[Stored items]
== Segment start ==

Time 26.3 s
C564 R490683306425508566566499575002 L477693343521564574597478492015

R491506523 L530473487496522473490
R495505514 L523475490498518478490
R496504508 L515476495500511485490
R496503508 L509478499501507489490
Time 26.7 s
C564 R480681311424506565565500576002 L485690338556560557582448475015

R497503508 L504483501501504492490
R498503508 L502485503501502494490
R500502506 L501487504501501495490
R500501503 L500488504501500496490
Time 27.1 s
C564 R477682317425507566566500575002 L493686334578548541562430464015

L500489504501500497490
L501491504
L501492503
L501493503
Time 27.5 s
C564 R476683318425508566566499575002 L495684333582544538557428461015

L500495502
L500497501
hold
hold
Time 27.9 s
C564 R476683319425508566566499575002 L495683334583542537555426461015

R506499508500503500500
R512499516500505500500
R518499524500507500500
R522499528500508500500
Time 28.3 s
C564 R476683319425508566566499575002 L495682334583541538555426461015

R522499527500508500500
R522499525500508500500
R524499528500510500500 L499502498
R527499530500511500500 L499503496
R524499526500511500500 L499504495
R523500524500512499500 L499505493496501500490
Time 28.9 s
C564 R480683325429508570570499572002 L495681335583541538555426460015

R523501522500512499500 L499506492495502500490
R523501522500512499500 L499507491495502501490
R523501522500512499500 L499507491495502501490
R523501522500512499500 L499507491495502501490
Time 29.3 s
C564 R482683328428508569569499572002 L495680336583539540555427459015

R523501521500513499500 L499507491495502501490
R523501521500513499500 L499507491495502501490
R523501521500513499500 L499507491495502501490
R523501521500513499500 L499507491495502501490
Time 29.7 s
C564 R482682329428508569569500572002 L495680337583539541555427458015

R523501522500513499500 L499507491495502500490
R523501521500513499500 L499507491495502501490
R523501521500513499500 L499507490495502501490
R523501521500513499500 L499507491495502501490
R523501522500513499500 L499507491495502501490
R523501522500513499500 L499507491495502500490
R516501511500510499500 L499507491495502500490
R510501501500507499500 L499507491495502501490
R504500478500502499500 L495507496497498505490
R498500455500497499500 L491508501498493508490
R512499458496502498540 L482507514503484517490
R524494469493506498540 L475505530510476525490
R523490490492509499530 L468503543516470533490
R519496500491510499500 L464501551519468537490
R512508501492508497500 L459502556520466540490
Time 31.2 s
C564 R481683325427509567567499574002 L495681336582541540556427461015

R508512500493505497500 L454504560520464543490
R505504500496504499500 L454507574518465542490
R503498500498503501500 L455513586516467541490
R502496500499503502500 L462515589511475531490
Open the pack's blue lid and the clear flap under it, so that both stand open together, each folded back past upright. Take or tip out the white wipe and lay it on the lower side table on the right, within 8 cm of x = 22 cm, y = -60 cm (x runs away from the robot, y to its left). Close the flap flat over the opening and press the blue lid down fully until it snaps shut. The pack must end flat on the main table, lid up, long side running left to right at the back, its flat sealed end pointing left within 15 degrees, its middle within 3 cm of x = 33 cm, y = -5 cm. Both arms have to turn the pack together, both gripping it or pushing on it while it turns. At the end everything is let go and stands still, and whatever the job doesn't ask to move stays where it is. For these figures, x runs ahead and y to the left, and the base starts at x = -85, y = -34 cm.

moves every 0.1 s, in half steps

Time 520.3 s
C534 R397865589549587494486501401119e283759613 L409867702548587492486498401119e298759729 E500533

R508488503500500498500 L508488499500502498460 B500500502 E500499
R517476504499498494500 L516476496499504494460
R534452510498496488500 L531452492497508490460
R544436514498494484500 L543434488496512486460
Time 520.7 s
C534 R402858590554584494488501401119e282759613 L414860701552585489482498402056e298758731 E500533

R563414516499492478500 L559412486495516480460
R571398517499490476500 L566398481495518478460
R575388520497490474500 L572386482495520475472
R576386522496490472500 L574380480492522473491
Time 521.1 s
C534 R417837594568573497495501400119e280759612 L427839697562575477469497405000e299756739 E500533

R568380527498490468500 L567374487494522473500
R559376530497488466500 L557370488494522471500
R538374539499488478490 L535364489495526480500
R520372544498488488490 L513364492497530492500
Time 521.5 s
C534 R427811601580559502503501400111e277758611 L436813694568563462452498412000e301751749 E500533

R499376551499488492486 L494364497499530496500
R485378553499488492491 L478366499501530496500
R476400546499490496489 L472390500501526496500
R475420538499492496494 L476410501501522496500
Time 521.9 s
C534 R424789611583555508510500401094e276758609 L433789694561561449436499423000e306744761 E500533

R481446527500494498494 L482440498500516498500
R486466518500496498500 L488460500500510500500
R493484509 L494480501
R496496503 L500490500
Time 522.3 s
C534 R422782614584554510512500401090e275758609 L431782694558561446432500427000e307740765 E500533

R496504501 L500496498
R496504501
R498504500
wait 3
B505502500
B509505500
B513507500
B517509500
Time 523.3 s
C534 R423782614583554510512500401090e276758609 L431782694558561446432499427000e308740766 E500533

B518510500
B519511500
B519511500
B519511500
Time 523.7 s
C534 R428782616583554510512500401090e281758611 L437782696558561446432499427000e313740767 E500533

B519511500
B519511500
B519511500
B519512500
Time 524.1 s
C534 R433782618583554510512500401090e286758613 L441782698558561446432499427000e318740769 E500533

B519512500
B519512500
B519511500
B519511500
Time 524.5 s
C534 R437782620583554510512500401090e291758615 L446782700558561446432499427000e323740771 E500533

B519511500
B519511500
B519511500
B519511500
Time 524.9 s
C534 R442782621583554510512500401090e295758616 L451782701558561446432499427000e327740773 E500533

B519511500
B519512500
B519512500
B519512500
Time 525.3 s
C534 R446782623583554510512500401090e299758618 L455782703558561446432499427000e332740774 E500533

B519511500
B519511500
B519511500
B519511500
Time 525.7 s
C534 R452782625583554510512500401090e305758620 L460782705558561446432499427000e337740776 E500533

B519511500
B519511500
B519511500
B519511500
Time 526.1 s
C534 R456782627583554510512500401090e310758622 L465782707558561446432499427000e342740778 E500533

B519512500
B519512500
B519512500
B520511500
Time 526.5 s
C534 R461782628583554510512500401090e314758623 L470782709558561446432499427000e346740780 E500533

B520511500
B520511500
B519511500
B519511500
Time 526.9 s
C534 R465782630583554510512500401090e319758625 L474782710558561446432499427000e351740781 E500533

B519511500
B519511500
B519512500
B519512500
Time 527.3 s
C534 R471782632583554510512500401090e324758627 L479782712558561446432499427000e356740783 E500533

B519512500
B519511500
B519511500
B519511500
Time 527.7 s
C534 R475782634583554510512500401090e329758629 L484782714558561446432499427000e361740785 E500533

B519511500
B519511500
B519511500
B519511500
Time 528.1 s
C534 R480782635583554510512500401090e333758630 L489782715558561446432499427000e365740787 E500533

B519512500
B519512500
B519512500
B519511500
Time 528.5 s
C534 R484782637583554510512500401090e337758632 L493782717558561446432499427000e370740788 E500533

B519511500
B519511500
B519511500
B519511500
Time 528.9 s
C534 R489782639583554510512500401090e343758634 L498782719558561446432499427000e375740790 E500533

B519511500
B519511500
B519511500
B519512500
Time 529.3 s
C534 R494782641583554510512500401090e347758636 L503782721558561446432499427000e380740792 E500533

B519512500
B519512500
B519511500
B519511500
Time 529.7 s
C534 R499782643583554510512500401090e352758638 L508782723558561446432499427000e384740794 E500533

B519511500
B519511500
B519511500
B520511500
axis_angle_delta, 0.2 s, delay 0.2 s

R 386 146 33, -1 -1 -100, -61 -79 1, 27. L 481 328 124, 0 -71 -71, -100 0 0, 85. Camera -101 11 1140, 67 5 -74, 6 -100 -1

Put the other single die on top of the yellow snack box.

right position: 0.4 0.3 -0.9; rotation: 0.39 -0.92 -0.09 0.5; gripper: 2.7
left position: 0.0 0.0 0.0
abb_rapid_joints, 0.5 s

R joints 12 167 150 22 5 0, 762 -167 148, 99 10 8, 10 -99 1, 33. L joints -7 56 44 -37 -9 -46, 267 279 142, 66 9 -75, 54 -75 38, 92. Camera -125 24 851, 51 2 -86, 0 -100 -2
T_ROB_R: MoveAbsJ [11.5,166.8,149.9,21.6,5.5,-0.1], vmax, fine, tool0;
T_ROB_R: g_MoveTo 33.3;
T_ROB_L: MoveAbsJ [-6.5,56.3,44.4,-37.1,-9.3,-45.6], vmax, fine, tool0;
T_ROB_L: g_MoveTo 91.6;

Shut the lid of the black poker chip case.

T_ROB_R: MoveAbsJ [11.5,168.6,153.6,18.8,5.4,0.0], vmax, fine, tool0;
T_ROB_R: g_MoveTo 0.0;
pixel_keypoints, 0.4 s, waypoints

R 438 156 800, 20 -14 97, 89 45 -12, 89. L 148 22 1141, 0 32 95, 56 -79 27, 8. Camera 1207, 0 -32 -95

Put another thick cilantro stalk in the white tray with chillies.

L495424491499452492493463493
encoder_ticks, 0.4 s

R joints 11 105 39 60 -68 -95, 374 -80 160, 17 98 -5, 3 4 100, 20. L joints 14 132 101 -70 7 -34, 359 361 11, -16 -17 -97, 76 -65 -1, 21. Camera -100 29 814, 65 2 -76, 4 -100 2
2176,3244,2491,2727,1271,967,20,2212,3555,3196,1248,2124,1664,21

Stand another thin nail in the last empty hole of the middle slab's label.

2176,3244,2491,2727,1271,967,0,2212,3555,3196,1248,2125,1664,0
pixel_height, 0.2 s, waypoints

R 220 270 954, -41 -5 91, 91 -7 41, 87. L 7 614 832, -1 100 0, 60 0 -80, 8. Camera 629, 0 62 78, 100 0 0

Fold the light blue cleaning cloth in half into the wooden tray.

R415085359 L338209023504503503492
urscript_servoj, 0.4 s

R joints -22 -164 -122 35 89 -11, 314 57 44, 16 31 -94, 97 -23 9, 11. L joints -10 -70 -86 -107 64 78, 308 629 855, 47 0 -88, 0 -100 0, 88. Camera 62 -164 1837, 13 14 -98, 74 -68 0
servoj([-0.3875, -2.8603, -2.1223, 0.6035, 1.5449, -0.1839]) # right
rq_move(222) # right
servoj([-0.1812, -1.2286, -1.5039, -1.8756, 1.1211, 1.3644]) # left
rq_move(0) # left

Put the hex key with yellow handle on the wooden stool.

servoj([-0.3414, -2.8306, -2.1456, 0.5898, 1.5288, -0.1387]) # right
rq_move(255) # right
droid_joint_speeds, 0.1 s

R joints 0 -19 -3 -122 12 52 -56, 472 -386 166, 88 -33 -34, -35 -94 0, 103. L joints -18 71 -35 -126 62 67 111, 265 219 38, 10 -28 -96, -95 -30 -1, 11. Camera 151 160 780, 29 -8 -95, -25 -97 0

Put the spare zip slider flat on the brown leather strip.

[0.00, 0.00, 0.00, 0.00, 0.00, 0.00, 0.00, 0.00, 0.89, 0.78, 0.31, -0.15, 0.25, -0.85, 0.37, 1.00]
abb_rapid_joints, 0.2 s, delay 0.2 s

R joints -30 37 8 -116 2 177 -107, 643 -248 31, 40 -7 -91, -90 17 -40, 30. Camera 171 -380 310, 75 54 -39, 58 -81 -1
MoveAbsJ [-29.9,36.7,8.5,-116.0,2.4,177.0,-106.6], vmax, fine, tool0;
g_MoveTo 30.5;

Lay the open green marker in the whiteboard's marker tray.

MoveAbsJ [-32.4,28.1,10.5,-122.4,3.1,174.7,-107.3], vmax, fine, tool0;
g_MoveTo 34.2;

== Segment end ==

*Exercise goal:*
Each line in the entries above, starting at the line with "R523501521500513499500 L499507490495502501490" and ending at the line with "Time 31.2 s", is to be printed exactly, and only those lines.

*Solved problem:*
R523501521500513499500 L499507490495502501490
R523501521500513499500 L499507491495502501490
R523501522500513499500 L499507491495502501490
R523501522500513499500 L499507491495502500490
R516501511500510499500 L499507491495502500490
R510501501500507499500 L499507491495502501490
R504500478500502499500 L495507496497498505490
R498500455500497499500 L491508501498493508490
R512499458496502498540 L482507514503484517490
R524494469493506498540 L475505530510476525490
R523490490492509499530 L468503543516470533490
R519496500491510499500 L464501551519468537490
R512508501492508497500 L459502556520466540490
Time 31.2 s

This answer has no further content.